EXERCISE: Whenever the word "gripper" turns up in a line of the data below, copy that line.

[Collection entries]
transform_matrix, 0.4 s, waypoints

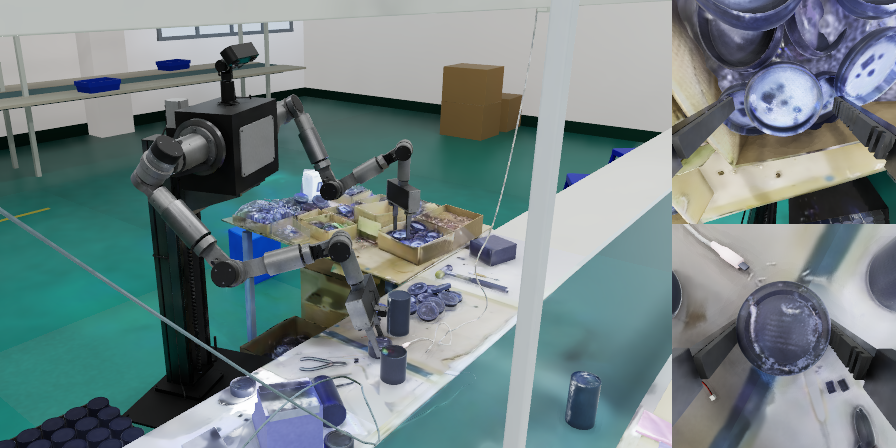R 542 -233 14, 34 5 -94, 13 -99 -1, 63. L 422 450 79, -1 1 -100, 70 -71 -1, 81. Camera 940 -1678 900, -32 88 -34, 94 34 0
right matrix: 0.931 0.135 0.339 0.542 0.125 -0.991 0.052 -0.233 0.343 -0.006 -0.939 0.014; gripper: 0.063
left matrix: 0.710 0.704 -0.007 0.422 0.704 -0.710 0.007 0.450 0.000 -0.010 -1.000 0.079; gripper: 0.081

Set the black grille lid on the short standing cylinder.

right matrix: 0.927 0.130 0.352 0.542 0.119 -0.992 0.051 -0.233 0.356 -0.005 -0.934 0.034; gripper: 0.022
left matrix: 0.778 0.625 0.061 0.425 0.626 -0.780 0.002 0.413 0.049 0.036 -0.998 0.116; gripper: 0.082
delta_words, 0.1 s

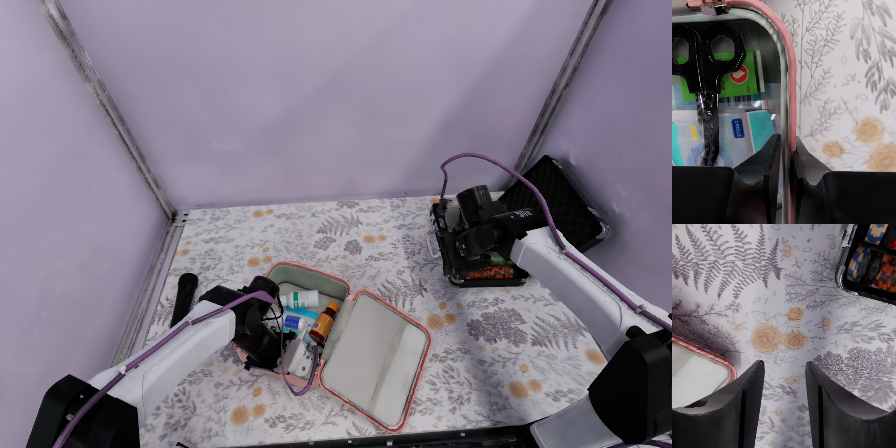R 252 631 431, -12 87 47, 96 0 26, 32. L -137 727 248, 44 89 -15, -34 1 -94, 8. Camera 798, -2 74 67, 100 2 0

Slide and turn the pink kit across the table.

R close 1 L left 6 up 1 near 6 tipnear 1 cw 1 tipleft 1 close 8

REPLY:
right matrix: 0.931 0.135 0.339 0.542 0.125 -0.991 0.052 -0.233 0.343 -0.006 -0.939 0.014; gripper: 0.063
left matrix: 0.710 0.704 -0.007 0.422 0.704 -0.710 0.007 0.450 0.000 -0.010 -1.000 0.079; gripper: 0.081
right matrix: 0.927 0.130 0.352 0.542 0.119 -0.992 0.051 -0.233 0.356 -0.005 -0.934 0.034; gripper: 0.022
left matrix: 0.778 0.625 0.061 0.425 0.626 -0.780 0.002 0.413 0.049 0.036 -0.998 0.116; gripper: 0.082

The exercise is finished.